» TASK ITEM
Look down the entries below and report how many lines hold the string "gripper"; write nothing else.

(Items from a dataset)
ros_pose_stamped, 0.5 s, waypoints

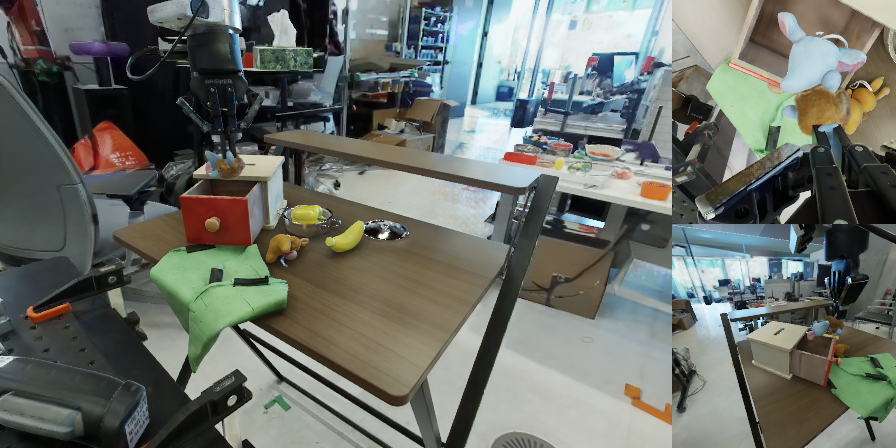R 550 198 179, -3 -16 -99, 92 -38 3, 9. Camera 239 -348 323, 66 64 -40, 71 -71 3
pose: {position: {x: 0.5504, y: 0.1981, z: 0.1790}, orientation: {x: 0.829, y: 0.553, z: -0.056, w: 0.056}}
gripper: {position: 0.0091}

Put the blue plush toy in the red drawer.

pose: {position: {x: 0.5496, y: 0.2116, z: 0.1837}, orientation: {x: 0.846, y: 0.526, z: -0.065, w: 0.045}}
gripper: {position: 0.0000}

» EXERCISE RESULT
2